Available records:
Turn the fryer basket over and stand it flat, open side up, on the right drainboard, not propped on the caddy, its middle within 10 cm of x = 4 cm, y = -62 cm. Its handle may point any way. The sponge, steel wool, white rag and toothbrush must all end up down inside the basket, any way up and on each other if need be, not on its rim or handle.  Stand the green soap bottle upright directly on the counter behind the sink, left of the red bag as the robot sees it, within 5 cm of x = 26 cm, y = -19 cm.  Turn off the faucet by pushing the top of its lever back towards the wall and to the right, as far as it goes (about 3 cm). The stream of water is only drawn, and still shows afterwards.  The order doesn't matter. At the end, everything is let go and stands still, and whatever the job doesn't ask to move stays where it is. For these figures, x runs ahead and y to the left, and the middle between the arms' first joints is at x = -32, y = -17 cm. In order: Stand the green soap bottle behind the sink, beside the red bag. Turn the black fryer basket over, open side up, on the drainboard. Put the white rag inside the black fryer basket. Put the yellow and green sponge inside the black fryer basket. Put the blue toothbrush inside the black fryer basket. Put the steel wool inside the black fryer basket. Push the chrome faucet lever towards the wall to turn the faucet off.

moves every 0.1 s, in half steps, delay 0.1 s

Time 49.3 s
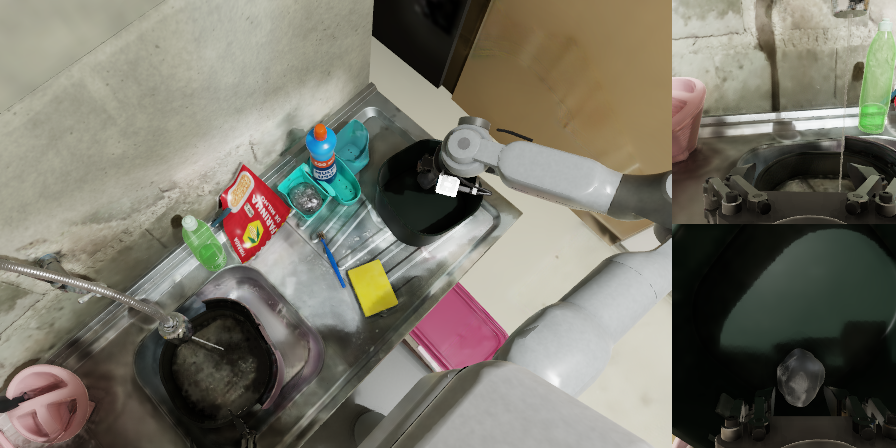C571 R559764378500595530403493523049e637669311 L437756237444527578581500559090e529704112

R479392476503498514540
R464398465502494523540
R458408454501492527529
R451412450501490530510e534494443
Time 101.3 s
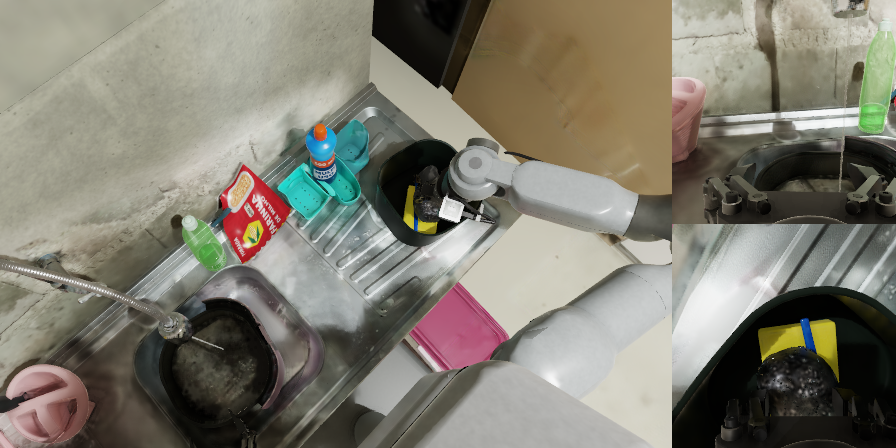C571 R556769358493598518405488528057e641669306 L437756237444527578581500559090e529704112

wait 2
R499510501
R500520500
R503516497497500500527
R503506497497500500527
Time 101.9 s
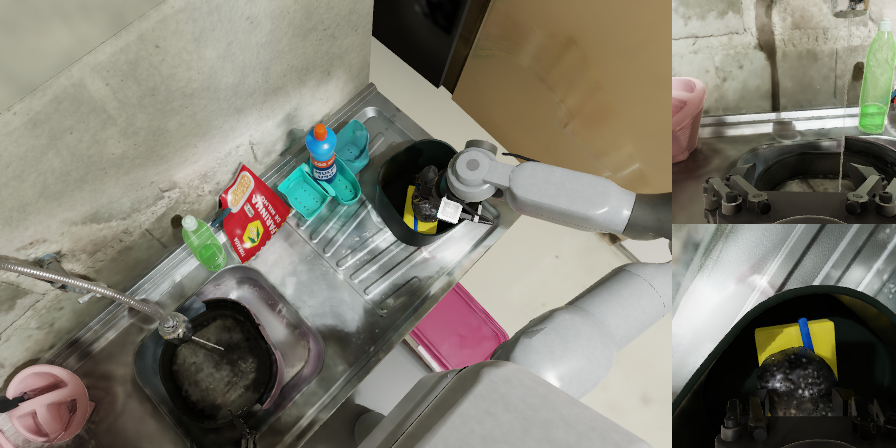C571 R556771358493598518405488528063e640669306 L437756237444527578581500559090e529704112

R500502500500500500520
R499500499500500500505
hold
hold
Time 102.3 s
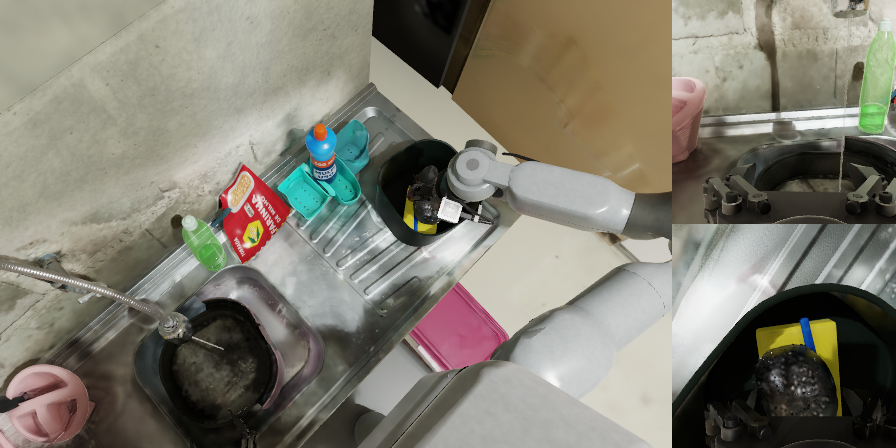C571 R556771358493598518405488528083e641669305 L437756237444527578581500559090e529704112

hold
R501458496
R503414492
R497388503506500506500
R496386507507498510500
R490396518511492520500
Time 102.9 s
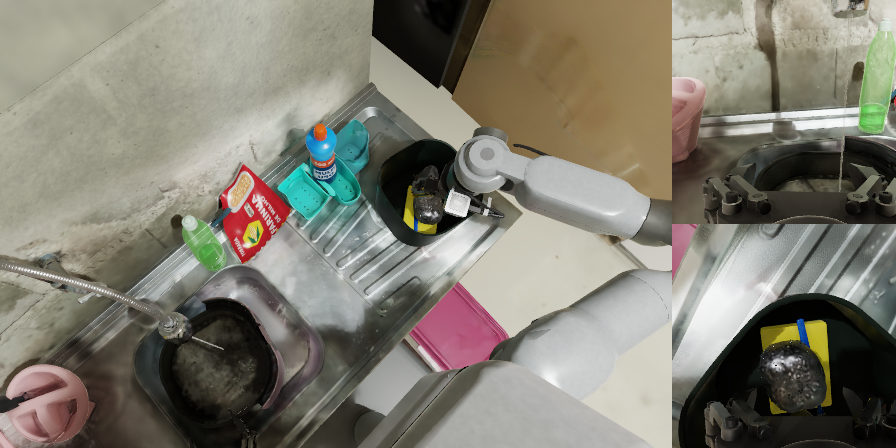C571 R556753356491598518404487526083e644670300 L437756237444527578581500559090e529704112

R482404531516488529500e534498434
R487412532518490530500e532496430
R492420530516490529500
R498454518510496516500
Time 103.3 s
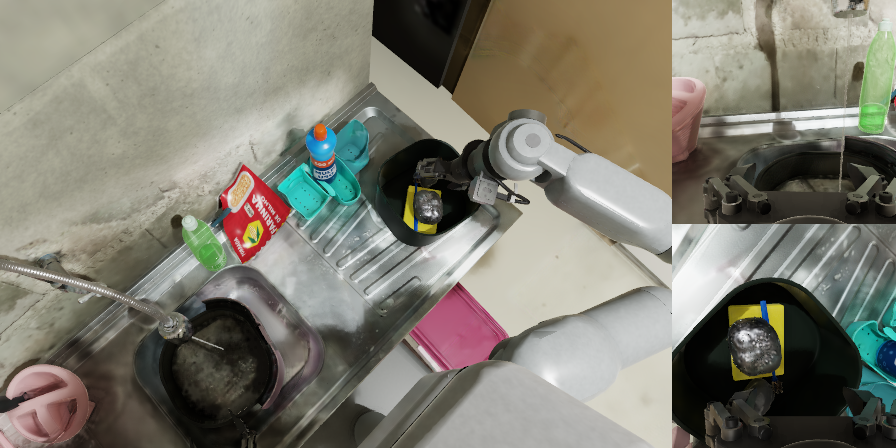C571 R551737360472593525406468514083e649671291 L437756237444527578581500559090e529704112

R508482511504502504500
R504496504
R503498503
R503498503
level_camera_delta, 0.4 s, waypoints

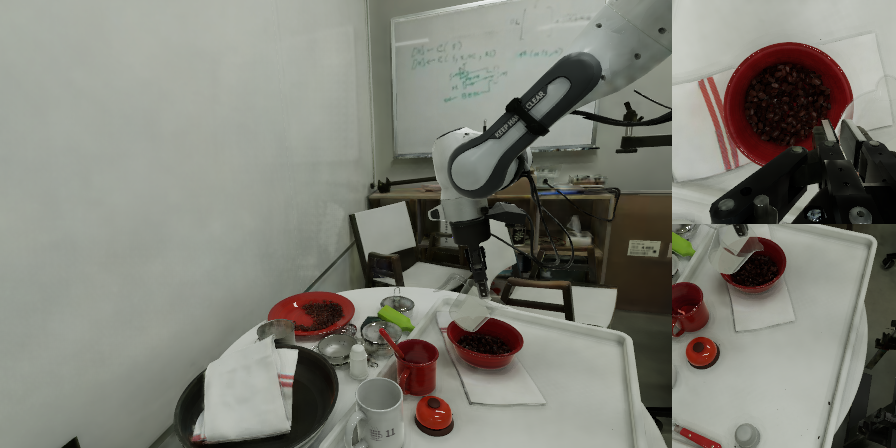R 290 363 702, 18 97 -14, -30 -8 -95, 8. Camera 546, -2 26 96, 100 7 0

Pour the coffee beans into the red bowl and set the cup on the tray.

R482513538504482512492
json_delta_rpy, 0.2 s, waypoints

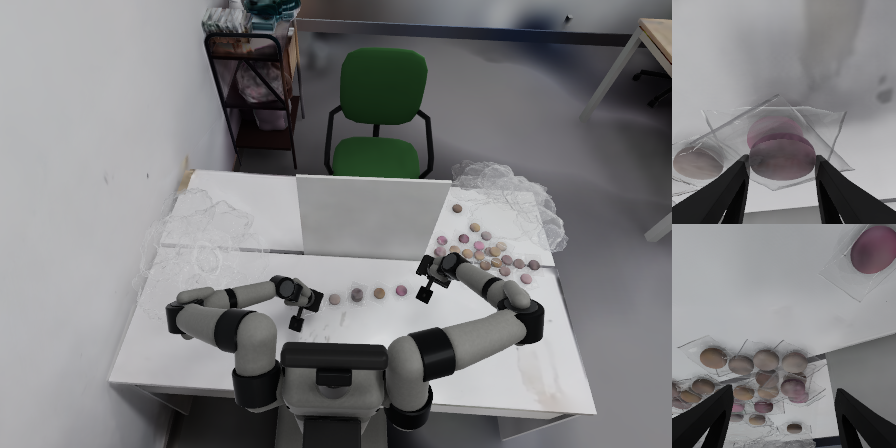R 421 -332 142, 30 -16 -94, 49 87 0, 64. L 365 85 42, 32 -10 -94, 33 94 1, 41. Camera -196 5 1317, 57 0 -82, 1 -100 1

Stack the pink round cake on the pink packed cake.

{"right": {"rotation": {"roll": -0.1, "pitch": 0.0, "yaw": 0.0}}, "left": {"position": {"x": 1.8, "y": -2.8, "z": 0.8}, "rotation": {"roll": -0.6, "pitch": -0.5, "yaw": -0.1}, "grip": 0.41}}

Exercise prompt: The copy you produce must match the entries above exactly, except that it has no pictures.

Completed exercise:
Turn the fryer basket over and stand it flat, open side up, on the right drainboard, not propped on the caddy, its middle within 10 cm of x = 4 cm, y = -62 cm. Its handle may point any way. The sponge, steel wool, white rag and toothbrush must all end up down inside the basket, any way up and on each other if need be, not on its rim or handle.  Stand the green soap bottle upright directly on the counter behind the sink, left of the red bag as the robot sees it, within 5 cm of x = 26 cm, y = -19 cm.  Turn off the faucet by pushing the top of its lever back towards the wall and to the right, as far as it goes (about 3 cm). The stream of water is only drawn, and still shows afterwards.  The order doesn't matter. At the end, everything is let go and stands still, and whatever the job doesn't ask to move stays where it is. For these figures, x runs ahead and y to the left, and the middle between the arms' first joints is at x = -32, y = -17 cm. In order: Stand the green soap bottle behind the sink, beside the red bag. Turn the black fryer basket over, open side up, on the drainboard. Put the white rag inside the black fryer basket. Put the yellow and green sponge inside the black fryer basket. Put the blue toothbrush inside the black fryer basket. Put the steel wool inside the black fryer basket. Push the chrome faucet lever towards the wall to turn the faucet off.

moves every 0.1 s, in half steps, delay 0.1 s

Time 49.3 s
C571 R559764378500595530403493523049e637669311 L437756237444527578581500559090e529704112

R479392476503498514540
R464398465502494523540
R458408454501492527529
R451412450501490530510e534494443
Time 101.3 s
C571 R556769358493598518405488528057e641669306 L437756237444527578581500559090e529704112

wait 2
R499510501
R500520500
R503516497497500500527
R503506497497500500527
Time 101.9 s
C571 R556771358493598518405488528063e640669306 L437756237444527578581500559090e529704112

R500502500500500500520
R499500499500500500505
hold
hold
Time 102.3 s
C571 R556771358493598518405488528083e641669305 L437756237444527578581500559090e529704112

hold
R501458496
R503414492
R497388503506500506500
R496386507507498510500
R490396518511492520500
Time 102.9 s
C571 R556753356491598518404487526083e644670300 L437756237444527578581500559090e529704112

R482404531516488529500e534498434
R487412532518490530500e532496430
R492420530516490529500
R498454518510496516500
Time 103.3 s
C571 R551737360472593525406468514083e649671291 L437756237444527578581500559090e529704112

R508482511504502504500
R504496504
R503498503
R503498503
level_camera_delta, 0.4 s, waypoints

R 290 363 702, 18 97 -14, -30 -8 -95, 8. Camera 546, -2 26 96, 100 7 0

Pour the coffee beans into the red bowl and set the cup on the tray.

R482513538504482512492
json_delta_rpy, 0.2 s, waypoints

R 421 -332 142, 30 -16 -94, 49 87 0, 64. L 365 85 42, 32 -10 -94, 33 94 1, 41. Camera -196 5 1317, 57 0 -82, 1 -100 1

Stack the pink round cake on the pink packed cake.

{"right": {"rotation": {"roll": -0.1, "pitch": 0.0, "yaw": 0.0}}, "left": {"position": {"x": 1.8, "y": -2.8, "z": 0.8}, "rotation": {"roll": -0.6, "pitch": -0.5, "yaw": -0.1}, "grip": 0.41}}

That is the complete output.